Redemption Songs

Is it my body
I inhabit, or do I only haunt
a country whose maps have grown
unreadable?
Luisa A. Igloria, “On Suffering

This body, a box of paints with a broken brush,
a violin with a bow
of exploded horsehair.
But the maker of mosaics knows the value
of shattered glass. The collage artist
pieces the picture together out of fragments.

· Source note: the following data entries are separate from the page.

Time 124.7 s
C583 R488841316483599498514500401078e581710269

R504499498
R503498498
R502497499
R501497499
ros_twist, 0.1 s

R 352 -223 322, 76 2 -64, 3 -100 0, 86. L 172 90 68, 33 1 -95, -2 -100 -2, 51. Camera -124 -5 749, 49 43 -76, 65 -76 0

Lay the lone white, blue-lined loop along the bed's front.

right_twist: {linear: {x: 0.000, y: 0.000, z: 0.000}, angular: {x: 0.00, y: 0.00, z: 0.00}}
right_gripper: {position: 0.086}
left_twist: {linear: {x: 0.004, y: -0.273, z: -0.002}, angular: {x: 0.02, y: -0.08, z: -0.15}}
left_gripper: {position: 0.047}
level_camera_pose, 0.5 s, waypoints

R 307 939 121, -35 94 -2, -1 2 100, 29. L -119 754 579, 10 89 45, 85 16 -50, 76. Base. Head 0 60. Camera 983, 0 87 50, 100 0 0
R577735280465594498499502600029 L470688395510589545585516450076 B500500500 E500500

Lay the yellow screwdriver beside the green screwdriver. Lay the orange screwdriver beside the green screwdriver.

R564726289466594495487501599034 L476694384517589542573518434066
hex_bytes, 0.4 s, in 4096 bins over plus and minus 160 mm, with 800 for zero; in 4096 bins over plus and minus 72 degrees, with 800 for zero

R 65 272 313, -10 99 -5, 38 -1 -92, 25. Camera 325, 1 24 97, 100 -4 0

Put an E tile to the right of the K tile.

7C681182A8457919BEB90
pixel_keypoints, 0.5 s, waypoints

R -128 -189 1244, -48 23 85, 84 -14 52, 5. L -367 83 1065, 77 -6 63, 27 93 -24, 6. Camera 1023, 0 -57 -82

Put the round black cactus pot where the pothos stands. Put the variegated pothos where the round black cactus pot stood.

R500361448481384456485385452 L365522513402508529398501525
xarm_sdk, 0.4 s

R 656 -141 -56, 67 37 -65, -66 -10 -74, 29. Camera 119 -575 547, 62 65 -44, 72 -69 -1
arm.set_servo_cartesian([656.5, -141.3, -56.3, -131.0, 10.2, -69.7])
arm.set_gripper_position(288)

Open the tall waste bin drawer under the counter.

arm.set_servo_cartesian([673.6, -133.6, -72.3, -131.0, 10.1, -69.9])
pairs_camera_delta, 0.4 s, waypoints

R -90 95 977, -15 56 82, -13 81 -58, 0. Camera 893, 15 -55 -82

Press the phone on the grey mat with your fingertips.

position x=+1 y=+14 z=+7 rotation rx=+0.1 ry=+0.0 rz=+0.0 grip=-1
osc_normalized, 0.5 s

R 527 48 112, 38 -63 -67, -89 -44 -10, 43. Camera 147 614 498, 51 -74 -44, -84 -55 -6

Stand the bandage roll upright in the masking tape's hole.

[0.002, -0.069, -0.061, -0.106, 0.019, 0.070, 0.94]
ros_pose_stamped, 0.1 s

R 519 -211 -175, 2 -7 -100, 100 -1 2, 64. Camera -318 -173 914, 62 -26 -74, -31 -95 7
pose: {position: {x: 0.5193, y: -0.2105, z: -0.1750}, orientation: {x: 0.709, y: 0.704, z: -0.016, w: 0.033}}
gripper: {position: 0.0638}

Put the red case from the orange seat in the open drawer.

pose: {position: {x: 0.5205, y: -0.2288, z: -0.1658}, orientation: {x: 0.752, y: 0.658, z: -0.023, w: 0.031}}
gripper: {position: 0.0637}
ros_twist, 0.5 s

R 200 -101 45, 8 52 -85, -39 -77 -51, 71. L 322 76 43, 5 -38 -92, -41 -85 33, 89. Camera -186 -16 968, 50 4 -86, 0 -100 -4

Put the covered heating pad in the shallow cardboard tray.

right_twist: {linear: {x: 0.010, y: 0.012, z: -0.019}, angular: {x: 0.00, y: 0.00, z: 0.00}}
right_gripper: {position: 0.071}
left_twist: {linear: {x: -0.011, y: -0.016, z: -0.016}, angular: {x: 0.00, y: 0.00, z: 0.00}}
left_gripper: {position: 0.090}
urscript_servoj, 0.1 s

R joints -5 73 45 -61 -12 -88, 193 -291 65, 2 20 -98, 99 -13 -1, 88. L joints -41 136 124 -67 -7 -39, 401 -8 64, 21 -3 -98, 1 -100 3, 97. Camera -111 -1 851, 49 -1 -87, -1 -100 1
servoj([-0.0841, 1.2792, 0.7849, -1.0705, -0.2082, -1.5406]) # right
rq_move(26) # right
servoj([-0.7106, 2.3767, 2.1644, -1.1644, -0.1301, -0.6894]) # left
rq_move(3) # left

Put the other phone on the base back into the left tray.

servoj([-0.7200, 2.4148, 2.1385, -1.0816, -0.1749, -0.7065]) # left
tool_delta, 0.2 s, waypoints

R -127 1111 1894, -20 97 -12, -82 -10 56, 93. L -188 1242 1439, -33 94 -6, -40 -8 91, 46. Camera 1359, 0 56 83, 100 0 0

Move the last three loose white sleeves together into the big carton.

My body, a swamp to shelter
runaway slaves, a garden run wild.
Some months, the land
produces enough to keep us fed.
Other months, the crops wither
from harshness.
The soil resurrects
itself by consuming every dead
creature back to basic elements
and recycling all our dreams.

We are cameras with vast
digital files and no efficient way of archiving
them. Some days, we can find what we need
in this filing cabinet of doom; some years, we search
with increasing desperation for the lost
material. The best afternoons develop
when we take unplanned rambles
through the weedy, winding paths
so far from home.

Once, I was an athlete, running
long distances in the pre-dawn haze
of summer. Now I set the kettle
on to boil as I plot
the day ahead. Once I breakfasted
on the freshest fruit. Now I bake
muffins, close cousins to cupcakes.
I adorn each one with a quilt
of my homemade lemon curd
and the preserved and sugared rinds
of citrus from the trees that stoop
with gifts for those with eyes to see.